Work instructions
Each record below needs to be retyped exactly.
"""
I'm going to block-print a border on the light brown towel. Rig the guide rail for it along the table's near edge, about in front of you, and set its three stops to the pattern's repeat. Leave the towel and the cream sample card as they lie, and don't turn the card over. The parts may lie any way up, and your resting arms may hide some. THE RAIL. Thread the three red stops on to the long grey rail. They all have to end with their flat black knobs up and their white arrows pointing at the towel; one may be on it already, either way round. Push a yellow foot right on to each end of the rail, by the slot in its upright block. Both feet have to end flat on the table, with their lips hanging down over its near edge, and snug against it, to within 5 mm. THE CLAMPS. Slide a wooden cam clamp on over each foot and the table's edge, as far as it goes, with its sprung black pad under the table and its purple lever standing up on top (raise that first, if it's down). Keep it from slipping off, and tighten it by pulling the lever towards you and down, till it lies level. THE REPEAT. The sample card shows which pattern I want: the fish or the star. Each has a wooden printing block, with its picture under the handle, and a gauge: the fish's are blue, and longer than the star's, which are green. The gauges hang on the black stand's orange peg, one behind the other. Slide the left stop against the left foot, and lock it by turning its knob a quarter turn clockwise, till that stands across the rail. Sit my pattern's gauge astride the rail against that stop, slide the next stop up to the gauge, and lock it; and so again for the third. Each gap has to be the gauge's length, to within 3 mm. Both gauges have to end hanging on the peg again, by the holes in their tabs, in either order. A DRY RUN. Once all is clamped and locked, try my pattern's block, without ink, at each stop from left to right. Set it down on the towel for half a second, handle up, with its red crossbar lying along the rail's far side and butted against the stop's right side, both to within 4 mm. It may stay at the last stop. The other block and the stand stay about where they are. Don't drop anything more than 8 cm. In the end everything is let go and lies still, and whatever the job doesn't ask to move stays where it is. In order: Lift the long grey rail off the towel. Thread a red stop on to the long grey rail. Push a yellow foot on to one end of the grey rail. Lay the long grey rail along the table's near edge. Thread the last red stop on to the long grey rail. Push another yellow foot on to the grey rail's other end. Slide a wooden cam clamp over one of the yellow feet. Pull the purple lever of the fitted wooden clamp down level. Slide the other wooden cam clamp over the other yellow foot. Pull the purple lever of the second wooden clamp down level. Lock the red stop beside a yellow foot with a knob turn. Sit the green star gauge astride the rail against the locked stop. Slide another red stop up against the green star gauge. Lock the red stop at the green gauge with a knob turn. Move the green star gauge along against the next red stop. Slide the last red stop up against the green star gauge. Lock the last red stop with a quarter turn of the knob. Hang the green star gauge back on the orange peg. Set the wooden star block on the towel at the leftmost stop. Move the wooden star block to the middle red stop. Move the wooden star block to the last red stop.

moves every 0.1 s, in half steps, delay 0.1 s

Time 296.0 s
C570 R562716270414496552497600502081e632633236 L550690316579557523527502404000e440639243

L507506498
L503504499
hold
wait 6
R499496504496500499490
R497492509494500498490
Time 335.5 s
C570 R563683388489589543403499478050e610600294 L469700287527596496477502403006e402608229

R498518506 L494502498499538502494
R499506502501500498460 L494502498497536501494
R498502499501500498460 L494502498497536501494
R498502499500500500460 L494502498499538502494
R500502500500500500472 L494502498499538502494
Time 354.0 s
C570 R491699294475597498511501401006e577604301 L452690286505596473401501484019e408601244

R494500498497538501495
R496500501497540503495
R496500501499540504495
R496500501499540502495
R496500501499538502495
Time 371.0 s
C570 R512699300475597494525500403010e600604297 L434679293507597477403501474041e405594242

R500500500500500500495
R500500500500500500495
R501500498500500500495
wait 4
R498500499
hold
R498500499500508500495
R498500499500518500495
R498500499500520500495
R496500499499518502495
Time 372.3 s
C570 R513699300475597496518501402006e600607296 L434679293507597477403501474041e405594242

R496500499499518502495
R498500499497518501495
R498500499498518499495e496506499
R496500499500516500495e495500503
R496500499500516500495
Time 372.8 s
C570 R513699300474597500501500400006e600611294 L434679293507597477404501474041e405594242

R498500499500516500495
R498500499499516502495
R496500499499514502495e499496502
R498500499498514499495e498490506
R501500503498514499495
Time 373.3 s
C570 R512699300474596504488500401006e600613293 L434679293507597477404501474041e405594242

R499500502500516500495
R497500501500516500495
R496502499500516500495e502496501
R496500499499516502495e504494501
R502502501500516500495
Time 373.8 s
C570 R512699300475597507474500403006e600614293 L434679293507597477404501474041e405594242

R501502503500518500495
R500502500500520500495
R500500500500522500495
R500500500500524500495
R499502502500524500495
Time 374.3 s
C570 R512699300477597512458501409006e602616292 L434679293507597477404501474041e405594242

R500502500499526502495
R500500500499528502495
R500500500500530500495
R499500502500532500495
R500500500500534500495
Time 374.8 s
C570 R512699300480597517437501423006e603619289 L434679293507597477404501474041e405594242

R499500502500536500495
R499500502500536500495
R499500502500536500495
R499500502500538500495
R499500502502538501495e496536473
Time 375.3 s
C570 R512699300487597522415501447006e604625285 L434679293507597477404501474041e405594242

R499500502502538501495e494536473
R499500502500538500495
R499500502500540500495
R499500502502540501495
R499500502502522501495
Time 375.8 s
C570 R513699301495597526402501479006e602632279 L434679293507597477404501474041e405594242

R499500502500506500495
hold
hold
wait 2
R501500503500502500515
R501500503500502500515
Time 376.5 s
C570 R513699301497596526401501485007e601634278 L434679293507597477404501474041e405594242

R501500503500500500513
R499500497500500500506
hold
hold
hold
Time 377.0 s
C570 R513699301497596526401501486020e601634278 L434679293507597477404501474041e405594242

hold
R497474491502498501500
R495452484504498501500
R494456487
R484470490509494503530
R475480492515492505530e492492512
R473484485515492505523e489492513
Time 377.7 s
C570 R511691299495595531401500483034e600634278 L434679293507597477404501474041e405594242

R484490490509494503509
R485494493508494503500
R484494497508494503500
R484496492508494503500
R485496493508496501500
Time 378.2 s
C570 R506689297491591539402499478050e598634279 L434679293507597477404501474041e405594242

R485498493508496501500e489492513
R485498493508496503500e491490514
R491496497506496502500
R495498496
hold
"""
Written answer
I'm going to block-print a border on the light brown towel. Rig the guide rail for it along the table's near edge, about in front of you, and set its three stops to the pattern's repeat. Leave the towel and the cream sample card as they lie, and don't turn the card over. The parts may lie any way up, and your resting arms may hide some. THE RAIL. Thread the three red stops on to the long grey rail. They all have to end with their flat black knobs up and their white arrows pointing at the towel; one may be on it already, either way round. Push a yellow foot right on to each end of the rail, by the slot in its upright block. Both feet have to end flat on the table, with their lips hanging down over its near edge, and snug against it, to within 5 mm. THE CLAMPS. Slide a wooden cam clamp on over each foot and the table's edge, as far as it goes, with its sprung black pad under the table and its purple lever standing up on top (raise that first, if it's down). Keep it from slipping off, and tighten it by pulling the lever towards you and down, till it lies level. THE REPEAT. The sample card shows which pattern I want: the fish or the star. Each has a wooden printing block, with its picture under the handle, and a gauge: the fish's are blue, and longer than the star's, which are green. The gauges hang on the black stand's orange peg, one behind the other. Slide the left stop against the left foot, and lock it by turning its knob a quarter turn clockwise, till that stands across the rail. Sit my pattern's gauge astride the rail against that stop, slide the next stop up to the gauge, and lock it; and so again for the third. Each gap has to be the gauge's length, to within 3 mm. Both gauges have to end hanging on the peg again, by the holes in their tabs, in either order. A DRY RUN. Once all is clamped and locked, try my pattern's block, without ink, at each stop from left to right. Set it down on the towel for half a second, handle up, with its red crossbar lying along the rail's far side and butted against the stop's right side, both to within 4 mm. It may stay at the last stop. The other block and the stand stay about where they are. Don't drop anything more than 8 cm. In the end everything is let go and lies still, and whatever the job doesn't ask to move stays where it is. In order: Lift the long grey rail off the towel. Thread a red stop on to the long grey rail. Push a yellow foot on to one end of the grey rail. Lay the long grey rail along the table's near edge. Thread the last red stop on to the long grey rail. Push another yellow foot on to the grey rail's other end. Slide a wooden cam clamp over one of the yellow feet. Pull the purple lever of the fitted wooden clamp down level. Slide the other wooden cam clamp over the other yellow foot. Pull the purple lever of the second wooden clamp down level. Lock the red stop beside a yellow foot with a knob turn. Sit the green star gauge astride the rail against the locked stop. Slide another red stop up against the green star gauge. Lock the red stop at the green gauge with a knob turn. Move the green star gauge along against the next red stop. Slide the last red stop up against the green star gauge. Lock the last red stop with a quarter turn of the knob. Hang the green star gauge back on the orange peg. Set the wooden star block on the towel at the leftmost stop. Move the wooden star block to the middle red stop. Move the wooden star block to the last red stop.

moves every 0.1 s, in half steps, delay 0.1 s

Time 296.0 s
C570 R562716270414496552497600502081e632633236 L550690316579557523527502404000e440639243

L507506498
L503504499
hold
wait 6
R499496504496500499490
R497492509494500498490
Time 335.5 s
C570 R563683388489589543403499478050e610600294 L469700287527596496477502403006e402608229

R498518506 L494502498499538502494
R499506502501500498460 L494502498497536501494
R498502499501500498460 L494502498497536501494
R498502499500500500460 L494502498499538502494
R500502500500500500472 L494502498499538502494
Time 354.0 s
C570 R491699294475597498511501401006e577604301 L452690286505596473401501484019e408601244

R494500498497538501495
R496500501497540503495
R496500501499540504495
R496500501499540502495
R496500501499538502495
Time 371.0 s
C570 R512699300475597494525500403010e600604297 L434679293507597477403501474041e405594242

R500500500500500500495
R500500500500500500495
R501500498500500500495
wait 4
R498500499
hold
R498500499500508500495
R498500499500518500495
R498500499500520500495
R496500499499518502495
Time 372.3 s
C570 R513699300475597496518501402006e600607296 L434679293507597477403501474041e405594242

R496500499499518502495
R498500499497518501495
R498500499498518499495e496506499
R496500499500516500495e495500503
R496500499500516500495
Time 372.8 s
C570 R513699300474597500501500400006e600611294 L434679293507597477404501474041e405594242

R498500499500516500495
R498500499499516502495
R496500499499514502495e499496502
R498500499498514499495e498490506
R501500503498514499495
Time 373.3 s
C570 R512699300474596504488500401006e600613293 L434679293507597477404501474041e405594242

R499500502500516500495
R497500501500516500495
R496502499500516500495e502496501
R496500499499516502495e504494501
R502502501500516500495
Time 373.8 s
C570 R512699300475597507474500403006e600614293 L434679293507597477404501474041e405594242

R501502503500518500495
R500502500500520500495
R500500500500522500495
R500500500500524500495
R499502502500524500495
Time 374.3 s
C570 R512699300477597512458501409006e602616292 L434679293507597477404501474041e405594242

R500502500499526502495
R500500500499528502495
R500500500500530500495
R499500502500532500495
R500500500500534500495
Time 374.8 s
C570 R512699300480597517437501423006e603619289 L434679293507597477404501474041e405594242

R499500502500536500495
R499500502500536500495
R499500502500536500495
R499500502500538500495
R499500502502538501495e496536473
Time 375.3 s
C570 R512699300487597522415501447006e604625285 L434679293507597477404501474041e405594242

R499500502502538501495e494536473
R499500502500538500495
R499500502500540500495
R499500502502540501495
R499500502502522501495
Time 375.8 s
C570 R513699301495597526402501479006e602632279 L434679293507597477404501474041e405594242

R499500502500506500495
hold
hold
wait 2
R501500503500502500515
R501500503500502500515
Time 376.5 s
C570 R513699301497596526401501485007e601634278 L434679293507597477404501474041e405594242

R501500503500500500513
R499500497500500500506
hold
hold
hold
Time 377.0 s
C570 R513699301497596526401501486020e601634278 L434679293507597477404501474041e405594242

hold
R497474491502498501500
R495452484504498501500
R494456487
R484470490509494503530
R475480492515492505530e492492512
R473484485515492505523e489492513
Time 377.7 s
C570 R511691299495595531401500483034e600634278 L434679293507597477404501474041e405594242

R484490490509494503509
R485494493508494503500
R484494497508494503500
R484496492508494503500
R485496493508496501500
Time 378.2 s
C570 R506689297491591539402499478050e598634279 L434679293507597477404501474041e405594242

R485498493508496501500e489492513
R485498493508496503500e491490514
R491496497506496502500
R495498496
hold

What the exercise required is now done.